Jedenfalls ist Leonberg mit seiner zentralen Lage und direkter Anbindung zur S-Bahn und zur Autobahn gut gelegen und für Kunden erreichbar, findet nicht nur Tobias Herwig von IPO-Plan. Auch zum Stuttgarter Flughafen können international ausgerichtete Firmen relativ zügig mit Bus oder Auto gelangen.

Schwieriger werde es, qualifizierte Mitarbeiter der jeweiligen Branche zu finden. „Die Automobilbranche ist sehr stark, aber hier gute Mitarbeiter im IT-Bereich zu finden, stelle ich mir schon schwierig vor“, erklärt Walz. Mitarbeiter aus anderen Gegenden könne man nur schwer nach Leonberg locken, Freizeitangebote und vor allem die Wohnungssituation spielen da eine Rolle.

Das größte Problem, da sind sich alle einig, ist die Internetverbindung. Selbst in den Gewerbegebieten ist keine flächendeckende Breitband-Verbindung vorhanden. Für junge Gründer ist das im Zeitalter der Digitalisierung ein No-Go, oder wie es Robin Schmitt, Mitgründer von Enduro, ausdrückt: „Internet ist mittlerweile wichtiger als Flughafen und Autobahn“.

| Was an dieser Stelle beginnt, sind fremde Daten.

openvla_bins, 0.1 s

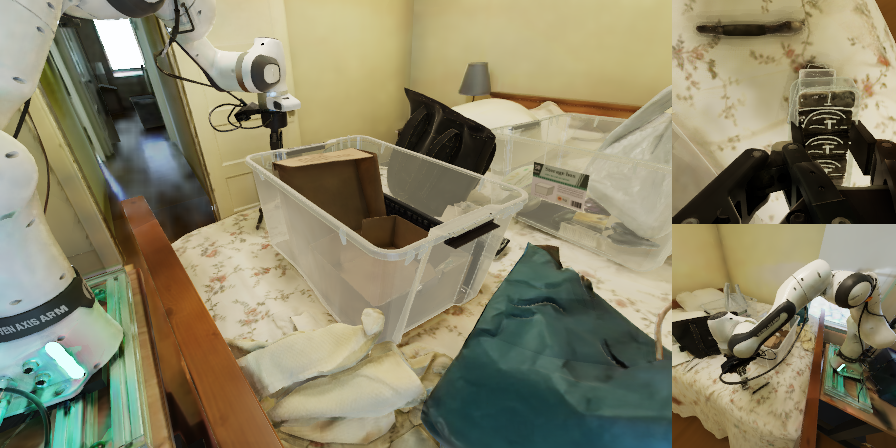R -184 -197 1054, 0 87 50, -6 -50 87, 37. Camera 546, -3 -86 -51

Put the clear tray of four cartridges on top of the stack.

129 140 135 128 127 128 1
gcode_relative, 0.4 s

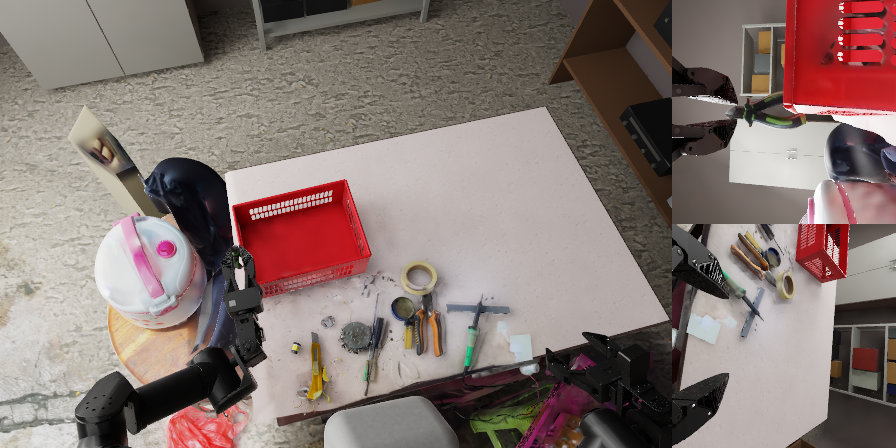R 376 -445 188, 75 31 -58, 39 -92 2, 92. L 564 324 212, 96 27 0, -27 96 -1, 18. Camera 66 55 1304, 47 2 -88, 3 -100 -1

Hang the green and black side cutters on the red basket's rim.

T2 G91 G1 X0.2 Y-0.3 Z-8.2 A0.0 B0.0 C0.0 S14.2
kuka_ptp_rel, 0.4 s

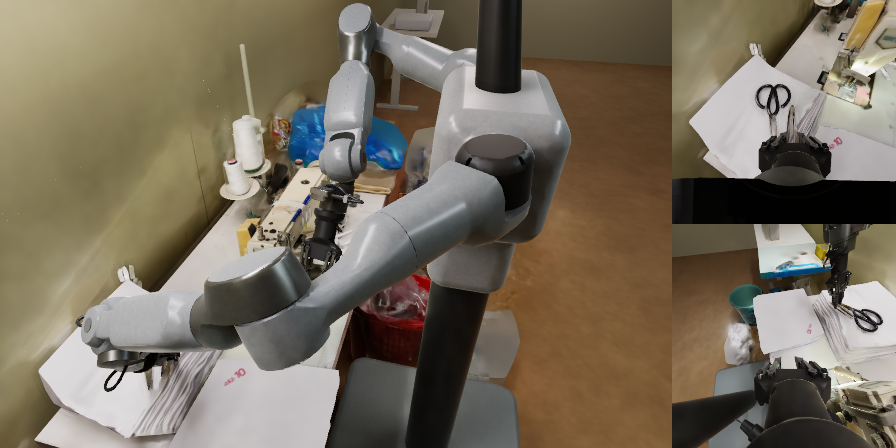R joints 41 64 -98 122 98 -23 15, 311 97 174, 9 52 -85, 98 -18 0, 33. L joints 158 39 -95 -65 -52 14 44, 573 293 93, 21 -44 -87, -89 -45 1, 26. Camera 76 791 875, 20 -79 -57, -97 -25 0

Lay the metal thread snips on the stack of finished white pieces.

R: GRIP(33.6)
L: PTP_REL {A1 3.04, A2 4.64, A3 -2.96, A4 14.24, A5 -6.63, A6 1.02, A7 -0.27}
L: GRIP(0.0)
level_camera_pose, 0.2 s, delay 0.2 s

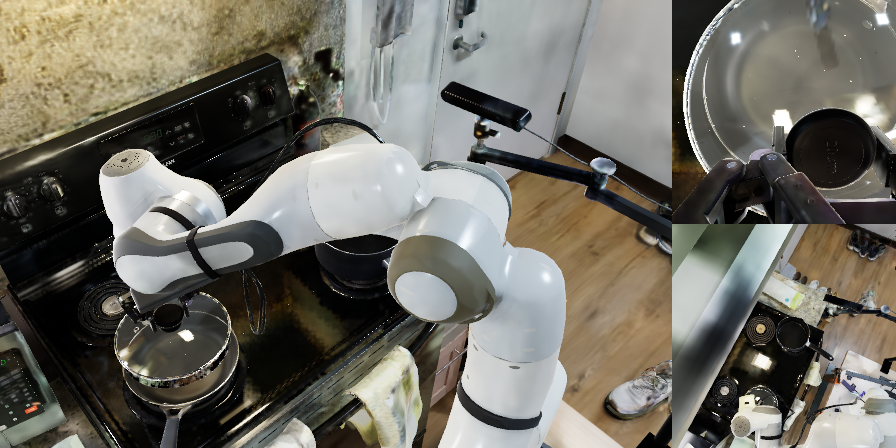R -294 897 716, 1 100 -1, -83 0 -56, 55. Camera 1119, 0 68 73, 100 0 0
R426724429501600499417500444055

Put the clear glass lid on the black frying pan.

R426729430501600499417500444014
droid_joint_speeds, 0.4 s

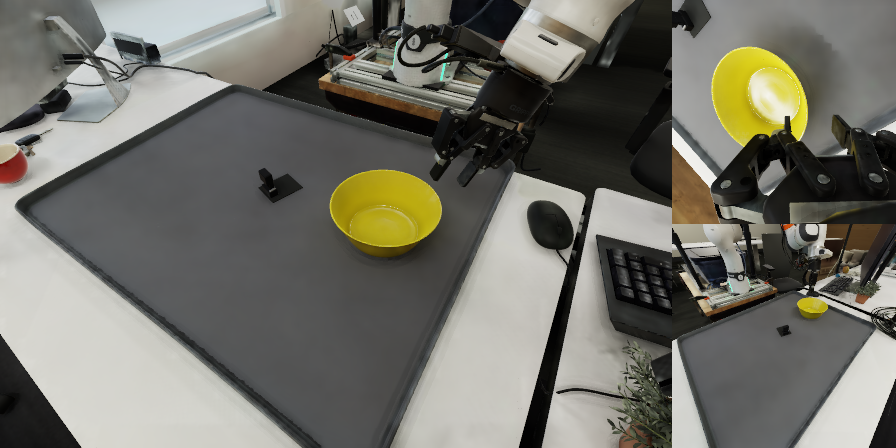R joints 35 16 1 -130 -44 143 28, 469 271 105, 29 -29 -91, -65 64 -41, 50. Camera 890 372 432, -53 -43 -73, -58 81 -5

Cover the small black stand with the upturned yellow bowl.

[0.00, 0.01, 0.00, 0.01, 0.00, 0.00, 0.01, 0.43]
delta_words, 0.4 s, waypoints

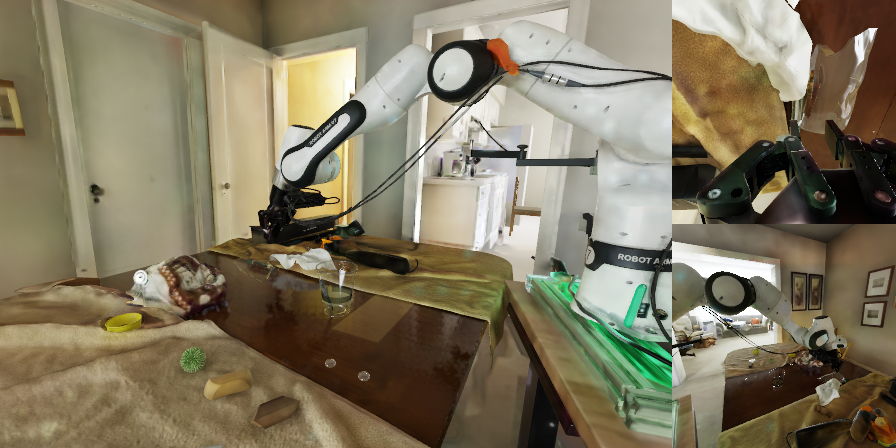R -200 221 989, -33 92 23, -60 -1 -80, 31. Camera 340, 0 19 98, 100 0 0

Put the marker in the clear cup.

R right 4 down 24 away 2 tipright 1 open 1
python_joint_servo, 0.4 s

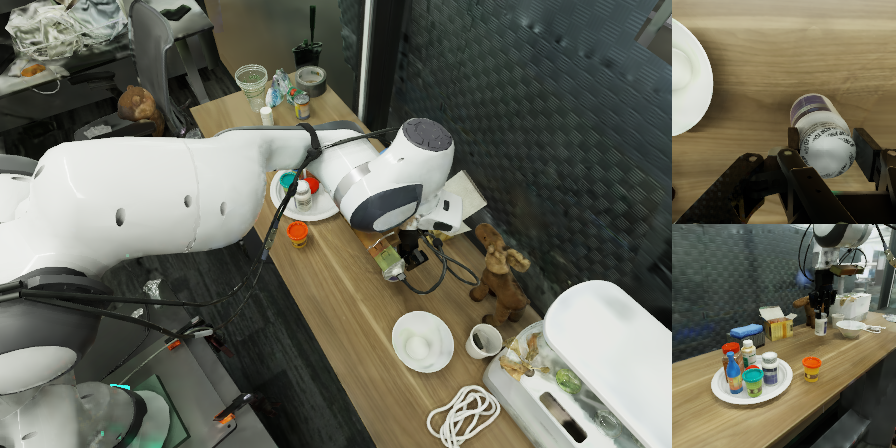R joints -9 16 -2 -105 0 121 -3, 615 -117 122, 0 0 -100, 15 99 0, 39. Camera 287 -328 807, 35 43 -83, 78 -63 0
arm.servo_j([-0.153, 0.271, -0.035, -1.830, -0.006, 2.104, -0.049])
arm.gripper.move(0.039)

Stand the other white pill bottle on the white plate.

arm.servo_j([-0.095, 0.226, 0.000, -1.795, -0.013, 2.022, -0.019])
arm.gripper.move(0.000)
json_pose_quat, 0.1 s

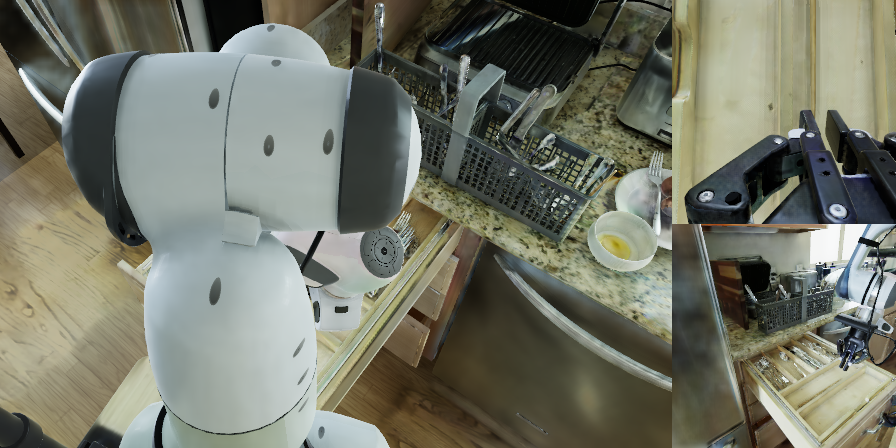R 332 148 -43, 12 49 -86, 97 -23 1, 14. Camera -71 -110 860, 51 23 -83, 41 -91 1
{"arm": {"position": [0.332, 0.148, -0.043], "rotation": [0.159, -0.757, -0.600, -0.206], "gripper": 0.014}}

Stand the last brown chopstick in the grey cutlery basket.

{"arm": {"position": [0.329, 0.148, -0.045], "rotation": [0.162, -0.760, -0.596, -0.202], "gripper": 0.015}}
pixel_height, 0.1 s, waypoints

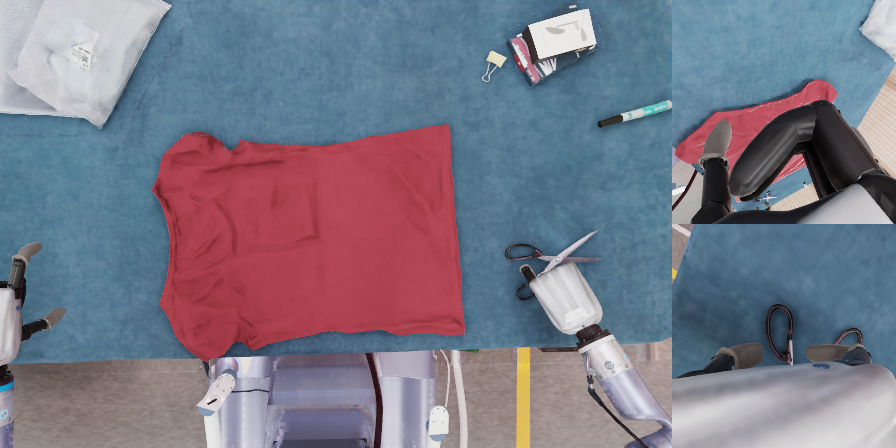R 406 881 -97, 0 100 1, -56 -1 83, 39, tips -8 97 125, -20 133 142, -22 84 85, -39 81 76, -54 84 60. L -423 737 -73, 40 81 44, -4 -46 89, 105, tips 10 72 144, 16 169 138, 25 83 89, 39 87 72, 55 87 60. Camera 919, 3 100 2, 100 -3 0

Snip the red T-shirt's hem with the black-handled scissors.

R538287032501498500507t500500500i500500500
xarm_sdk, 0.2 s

Immerhin: Die Telekom hat damit begonnen, 26 Kilometer Glasfaserkabel fast im gesamten Stadtgebiet zu verlegen. Auch bei der Stadt ist das Thema Breitband-Versorgung oben angesiedelt.

Das scheint auch nötig: „Wenn sich die Verbindung nicht verbessert, denken wir über eine Standortverlegung nach“, macht Schmitt auf die Dringlichkeit des Themas aufmerksam. Und die Jungs von Enduro sind nicht die Einzigen, die sich Gedanken in diese Richtung machen.